L’anneau crural externe n’est pas toujours net et au lieu d’être délimité par une bandelette tendineuse bien nette, il l’est très fréquemment par des faisceaux fibreux disposés irrégulièrement. Chez les individus obèses surtout, dont les fascias renferment de la graisse, le feuillet superficiel du fascia lata est traversé par du tissu adipeux sur le pourtour de l’anneau crural externe. Ce n’est donc alors que d’une façon très relative que l’on peut parler d’une fosse ovale chez eux. L’anneau crural externe offre certaines relations avec une autre disposition, appelée anneau crural interne (annulus femoralis internus).

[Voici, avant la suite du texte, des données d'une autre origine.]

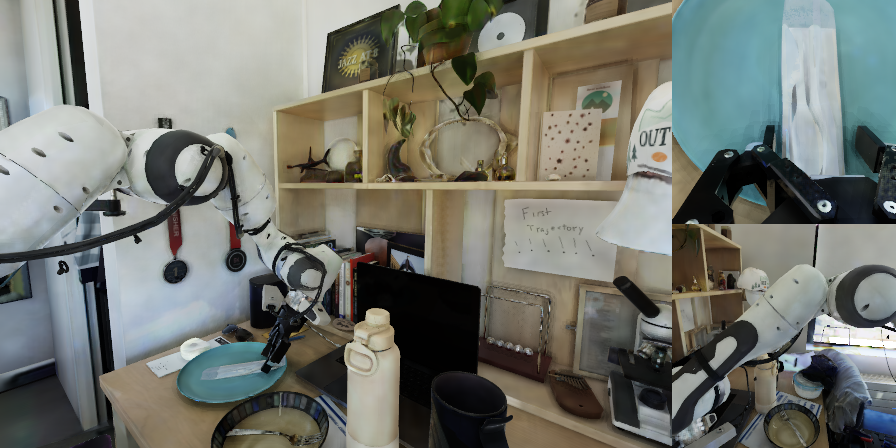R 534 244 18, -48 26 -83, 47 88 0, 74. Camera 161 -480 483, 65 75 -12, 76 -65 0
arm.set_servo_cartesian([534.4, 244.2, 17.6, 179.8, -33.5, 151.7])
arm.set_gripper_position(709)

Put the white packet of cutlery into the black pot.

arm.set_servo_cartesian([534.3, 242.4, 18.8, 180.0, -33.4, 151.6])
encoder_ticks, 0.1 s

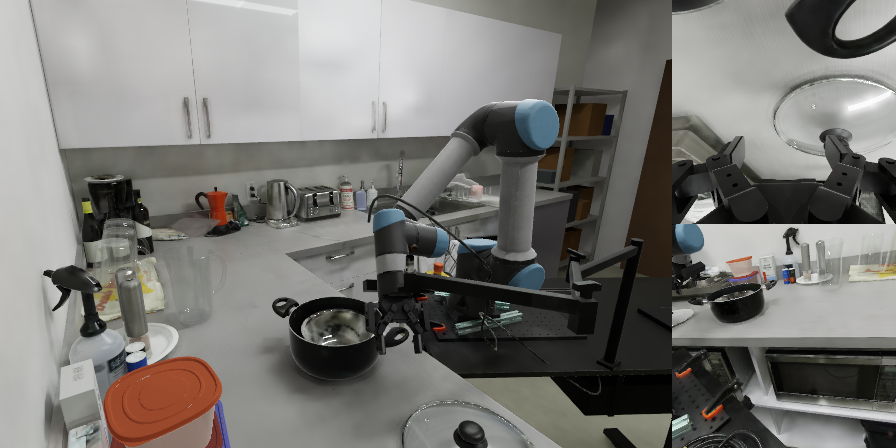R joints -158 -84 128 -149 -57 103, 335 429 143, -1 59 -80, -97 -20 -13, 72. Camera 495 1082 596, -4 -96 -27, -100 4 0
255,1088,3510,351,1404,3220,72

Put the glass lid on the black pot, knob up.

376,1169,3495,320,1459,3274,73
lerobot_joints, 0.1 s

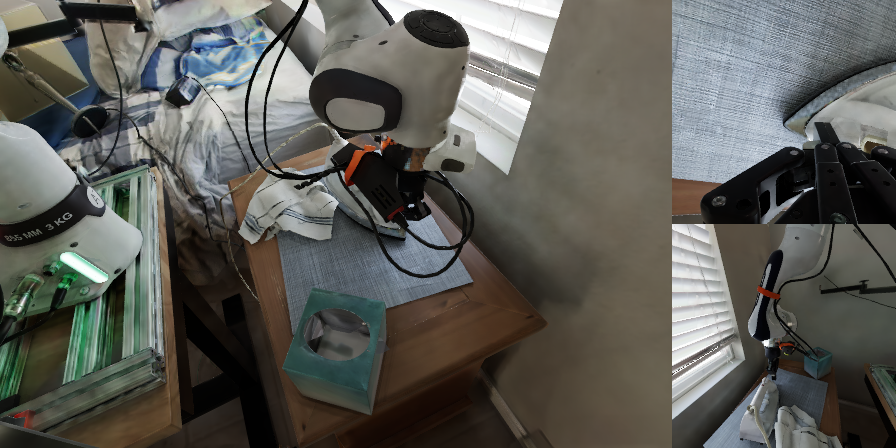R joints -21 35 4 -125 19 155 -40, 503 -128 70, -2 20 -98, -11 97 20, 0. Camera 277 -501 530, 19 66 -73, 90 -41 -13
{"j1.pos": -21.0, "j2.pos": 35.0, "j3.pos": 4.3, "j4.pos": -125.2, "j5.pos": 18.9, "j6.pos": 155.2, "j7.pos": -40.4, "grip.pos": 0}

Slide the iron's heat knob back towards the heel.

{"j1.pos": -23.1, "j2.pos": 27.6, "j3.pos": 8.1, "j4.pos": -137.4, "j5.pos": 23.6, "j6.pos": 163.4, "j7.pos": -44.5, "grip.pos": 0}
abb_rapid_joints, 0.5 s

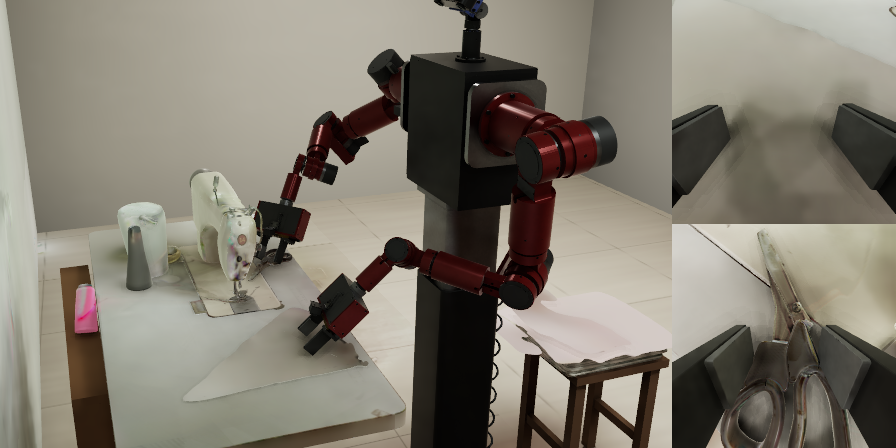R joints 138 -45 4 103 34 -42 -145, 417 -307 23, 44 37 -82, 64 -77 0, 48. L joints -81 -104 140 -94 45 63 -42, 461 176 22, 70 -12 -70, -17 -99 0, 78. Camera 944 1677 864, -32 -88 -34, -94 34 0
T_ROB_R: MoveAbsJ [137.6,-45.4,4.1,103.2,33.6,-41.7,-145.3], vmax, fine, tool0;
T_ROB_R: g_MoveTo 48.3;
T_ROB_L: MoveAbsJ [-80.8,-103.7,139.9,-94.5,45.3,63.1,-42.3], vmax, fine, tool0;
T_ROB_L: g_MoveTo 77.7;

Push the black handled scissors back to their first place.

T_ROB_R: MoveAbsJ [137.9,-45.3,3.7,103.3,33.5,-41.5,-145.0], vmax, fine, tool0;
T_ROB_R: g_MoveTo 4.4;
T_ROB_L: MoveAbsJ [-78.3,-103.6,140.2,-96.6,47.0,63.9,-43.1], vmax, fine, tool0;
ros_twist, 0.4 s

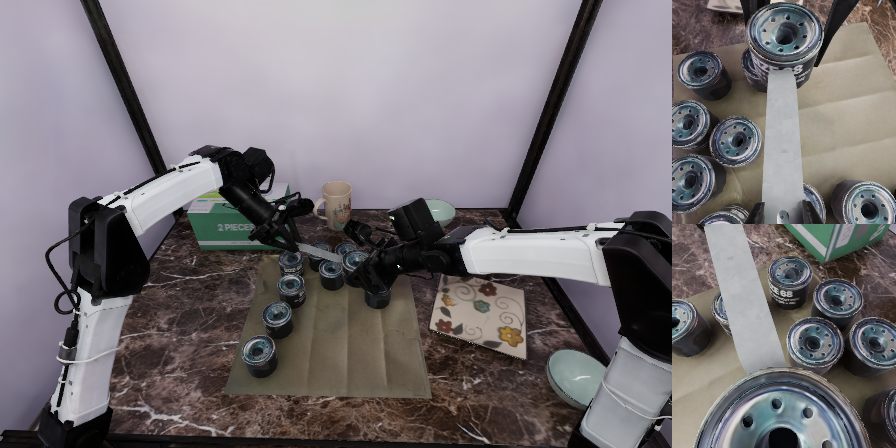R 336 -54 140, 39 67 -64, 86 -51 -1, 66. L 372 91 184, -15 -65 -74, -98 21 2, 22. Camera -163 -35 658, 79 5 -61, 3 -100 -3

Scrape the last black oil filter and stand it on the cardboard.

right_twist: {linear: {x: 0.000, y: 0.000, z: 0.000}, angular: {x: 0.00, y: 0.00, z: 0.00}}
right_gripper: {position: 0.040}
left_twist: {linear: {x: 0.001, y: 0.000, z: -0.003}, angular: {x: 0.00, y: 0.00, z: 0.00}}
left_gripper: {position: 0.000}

L’espace compris entre l’arcade crurale et le bord du bassin est occupé en dehors par le muscle psoas-iliaque, au moment de sa sortie du bassin. On le désigne sous le nom de lacune musculaire (lacuna muscularis). En dedans de cette dernière se trouvent appliqués les gros vaisseaux fémoraux entourés de leur gaine; ils sont séparés du muscle psoas-iliaque par une partie du fascia iliaque, insérée à l’arcade crurale et au pubis. C’est ce que l’on appelle la lacune vasculaire (lacuna vasorum). Plus en dedans encore, mais en dehors du ligament de Gimbernat, il existe au-dessous de l’arcade crurale un petit orifice. Il est délimité en dedans par le ligament de Gimbernat, en dehors par la gaine des vaisseaux fémoraux et en bas, c’est-à-dire en arrière (le bassin étant placé dans sa position naturelle), par l’ischion. Cet orifice est tapissé par un prolongement du fascia qui revêt la face interne de la paroi abdominale, prolongement qui va s’unir au fascia iliaque et qui est lui-même tapissé par le péritoine. En général, il existe en dehors de cet orifice un ganglion lymphatique. Ce point, ainsi constitué, est l’anneau crural interne. Les deux anneaux cruraux ne présentent généralement pas de rapports l’un avec l’autre, à l’état normal.

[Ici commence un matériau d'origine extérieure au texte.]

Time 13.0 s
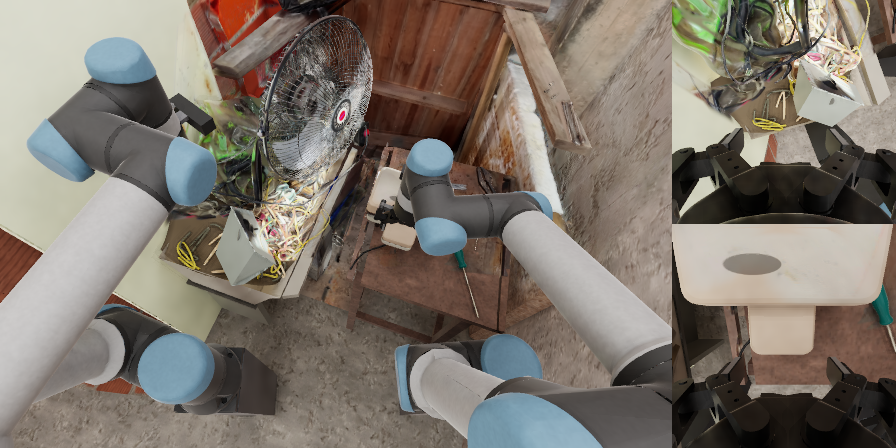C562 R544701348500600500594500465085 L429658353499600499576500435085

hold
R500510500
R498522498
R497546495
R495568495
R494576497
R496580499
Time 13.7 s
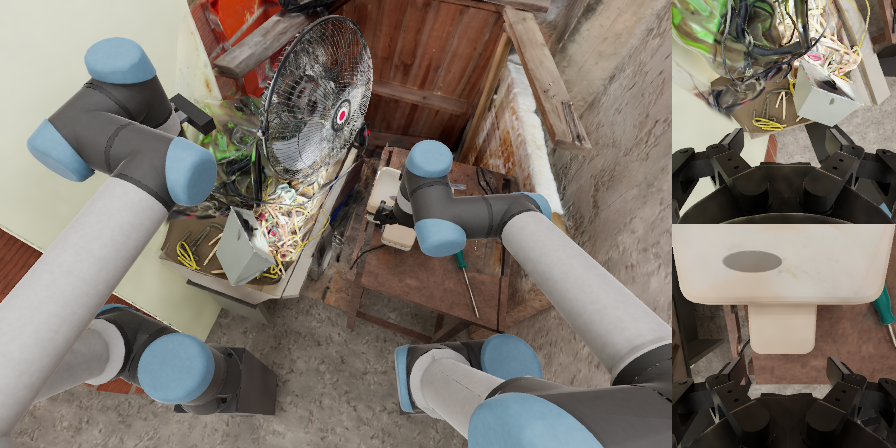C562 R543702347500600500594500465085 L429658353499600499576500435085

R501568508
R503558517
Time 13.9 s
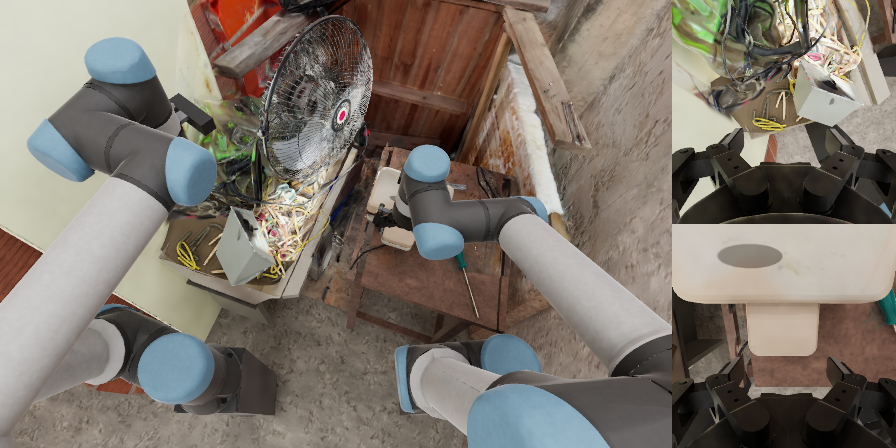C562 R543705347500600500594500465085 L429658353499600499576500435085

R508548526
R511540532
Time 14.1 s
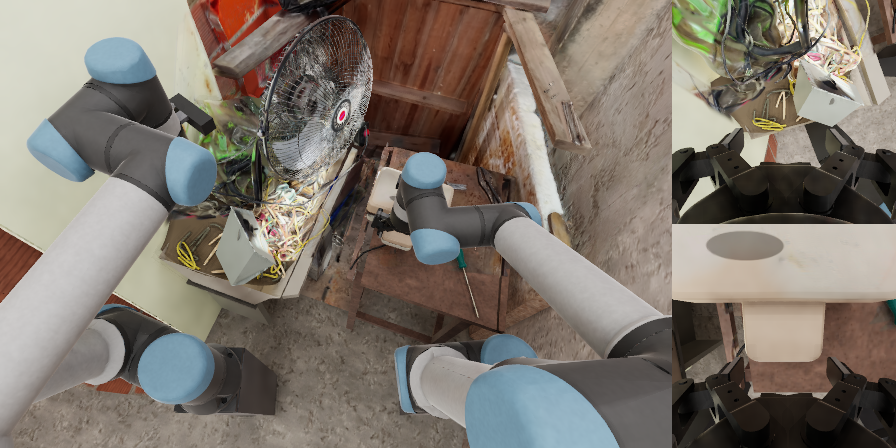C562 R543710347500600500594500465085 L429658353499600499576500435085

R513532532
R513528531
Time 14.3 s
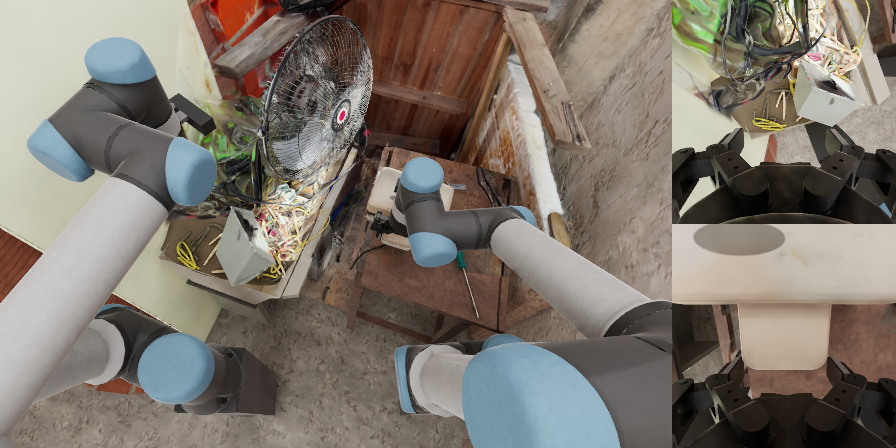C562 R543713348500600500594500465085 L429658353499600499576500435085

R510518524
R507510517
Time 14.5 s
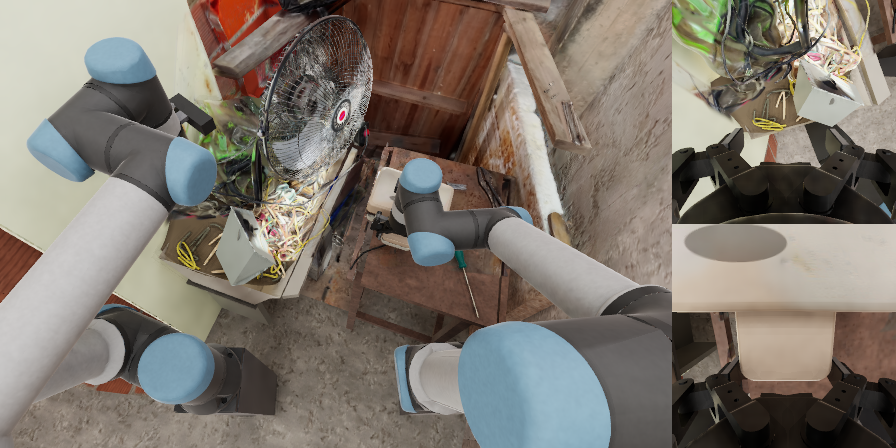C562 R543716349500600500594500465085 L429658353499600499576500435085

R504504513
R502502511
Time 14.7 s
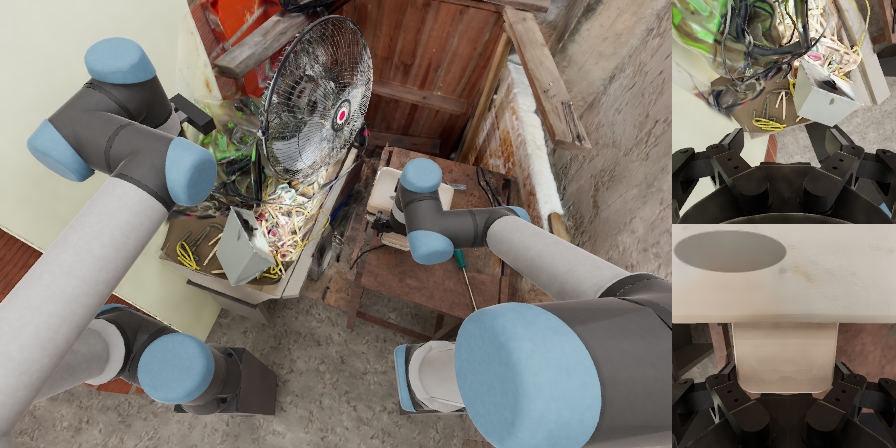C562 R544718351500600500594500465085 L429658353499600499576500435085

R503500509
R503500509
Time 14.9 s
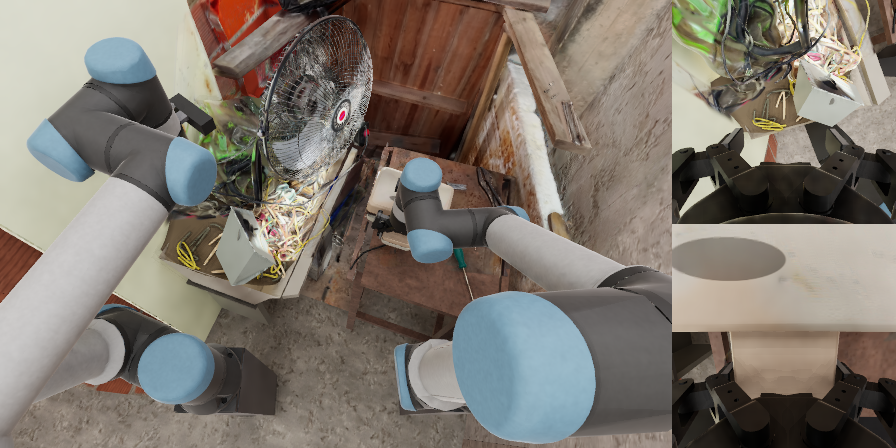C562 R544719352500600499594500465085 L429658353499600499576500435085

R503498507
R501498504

Voir également  Muscles abdominaux antérieurs

L’anneau crural interne constitue, pour les parties de l’intestin qui sont en rapport avec lui, un point de moindre résistance. Il n’est, en effet, fermé que par des membranes minces et extensibles. Les hernies qui peuvent se former à travers cet orifice sont désignées sous le nom de hernies fémorales ou crurales (herniae femorales). Elles passent à côté des vaisseaux fémoraux et arrivent à l’extérieur par la fosse ovale, les faisceaux tendineux ne leur offrant aucun obstacle en ce point. Grâce à la formation des hernies fémorales, l’anneau crural externe se trouve mis en rapport avec l’anneau crural interne. Les deux anneaux cruraux constituent alors les orifices externe et interne d’un canal, le canal crural (canalis femoralis). C’est ainsi qu’il s’établit une relation entre les deux anneaux cruraux.

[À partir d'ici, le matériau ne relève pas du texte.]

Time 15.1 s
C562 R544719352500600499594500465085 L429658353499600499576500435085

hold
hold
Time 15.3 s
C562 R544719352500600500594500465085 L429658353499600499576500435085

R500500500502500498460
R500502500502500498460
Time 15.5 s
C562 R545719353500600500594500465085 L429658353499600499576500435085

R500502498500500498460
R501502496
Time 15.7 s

La description que nous venons de faire diffère de celle qui considère tout l’espace situé au-dessous de l’arcade crurale, en dedans du muscle psoas-iliaque, comme constituant l’anneau crural interne, et d’après laquelle les vaisseaux fémoraux traversent alors cet anneau crural interne. On dit alors aussi que les vaisseaux fémoraux « traversent le canal crural ». Cela est inexact, attendu qu’ils ne passent pas par l’anneau crural externe et que par conséquent ce dernier ne peut être considéré comme étant l’orifice externe d’un canal crural. D’après nous, il n’existe pas normalement de canal crural, mais ce canal se forme lorsqu’il se produit une hernie fémorale. Alors seulement les deux anneaux cruraux deviennent les orifices interne et externe de ce canal.